Langsam keimen sich Gewissensbisse auf. Er meint es nur nett. Ich ... argh! Bin ich dumm, dass ich so scheiße mit ihm umgehe, obwohl er mein Leben vor noch mehr Stress und Kummer bewahrt hat? Ich drehe mich zögernd zu ihm. Er hat mir schon den Rücken zugewandt. Mein Bauch zieht sich bei dem Fakt zusammen, dass er jetzt traurig ist. Ich weiß nicht, wie ich mich richtig ausdrücken soll und dann passiert das und ... Gott! Ich muss wirklich mit mir selbst kämpfen, als ich auf ihn zugehe. Er bemerkt mich nicht einmal, weil ich so leise auf ihn zu tapse. Ich bin so überfordert, dass mir nichts anderes einfällt, als ihn von hinten zu umarmen. Ich weiß nicht, ob es wirkt, aber zumindest lässt er vom Messer ab. "Tut mir leid", nuschele ich gegen seinen Rücken.

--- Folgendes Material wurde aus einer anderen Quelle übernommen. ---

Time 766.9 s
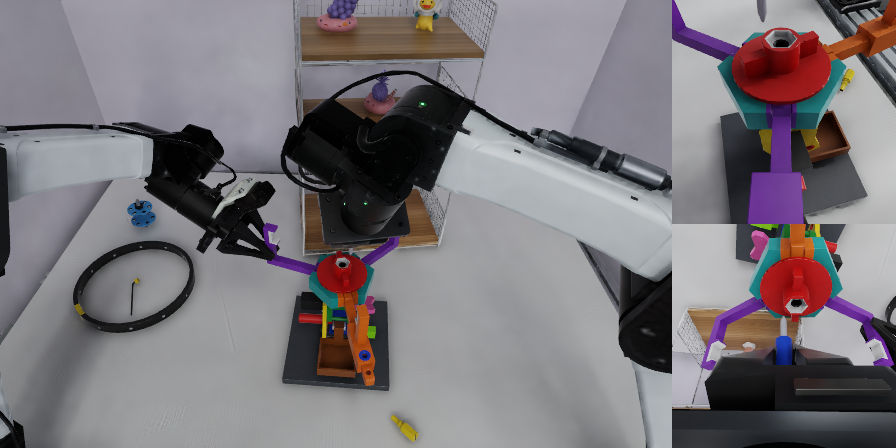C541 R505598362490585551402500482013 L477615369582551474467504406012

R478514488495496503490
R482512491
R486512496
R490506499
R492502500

Ich weiß nur nicht, wie ich mit diesen Emotionen umgehen soll. Ich brauche ein wenig. "Träume ich gerade?" Idiot. "Das Messer ist nicht weit von mir entfernt. Überleg' dir deine Worte gut", warne ich ihn. Kurz darauf folgt sein warmes Lachen, das mich lockert. Sein Rücken bewegt sich unter meiner Wange durch sein so herzhaftes Lachen und auch ich kann mir mein Grinsen nicht verkneifen, das ich gegen seinen Rücken drücke. Das fühlt sich echt schön an. So harmonisch, ruhig und es füllt mich ein wenig mit Zufriedenheit, so angespannt ich trotzdem bin.
Azad dreht sich lächelnd zu mir, erwischt mich dabei, wie ich immer noch lächele. Mir wird ganz warm dabei und ich bemerke, wie ich langsam, aber sicher schüchtern werde. "Nicht, nein." Seine Daumen heben meine Wangen an. "Du lächelst doch so schön. Wieso hörst du auf?" "Deine Finger sind nass von den Tomaten." "Ich trockne sie gleich an deinem Gesicht ab, wenn du den Moment noch einmal zerstört, Schneeflocke", warnt er mich. Dieses Mal kann ich nicht anders, als zu lachen. Es ist nicht zu fassen, dass ich wirklich so locker sein kann und das mit einem Mörder. Mit einem Mitglied der Mafia ... meine Frage. Die Erinnerung lässt mich langsam wieder ernüchtern und ihn auch. Sein Kopf schüttelt sich schon fragend. "Wie viele Menschen hast du schon umgebracht?" Ich weiß, dass es absolut unpassend ist, aber ... ich weiß nicht. Er seufzt nur tief als Antwort. "Meinst du nicht, das ist etwas-," "Nein. Antworte." "Willst du dich aber nicht um das Hackfleisch kümmern?" Stimmt, ich sollte es langsam ein wenig wenden. Trotzdem will ich die Antwort. "Ich warte", sage ich, als ich wieder am Herd stehe. "Ich kenne die genaue Zahl nicht." "Ungefähr?" "Es waren maximal zehn Stück. Wie gesagt, mache ich so etwas nicht freiwillig. Das tut niemand in der Familie." Wieso habe ich nicht auch an seine anderen Familienmitglieder gedacht? "Deine Schwestern auch?" "Nein, die halten wir raus und beschützen sie mit unserem Leben." Ich könnte mir Dilnia aber doch irgendwie mit einer Waffe vorstellen.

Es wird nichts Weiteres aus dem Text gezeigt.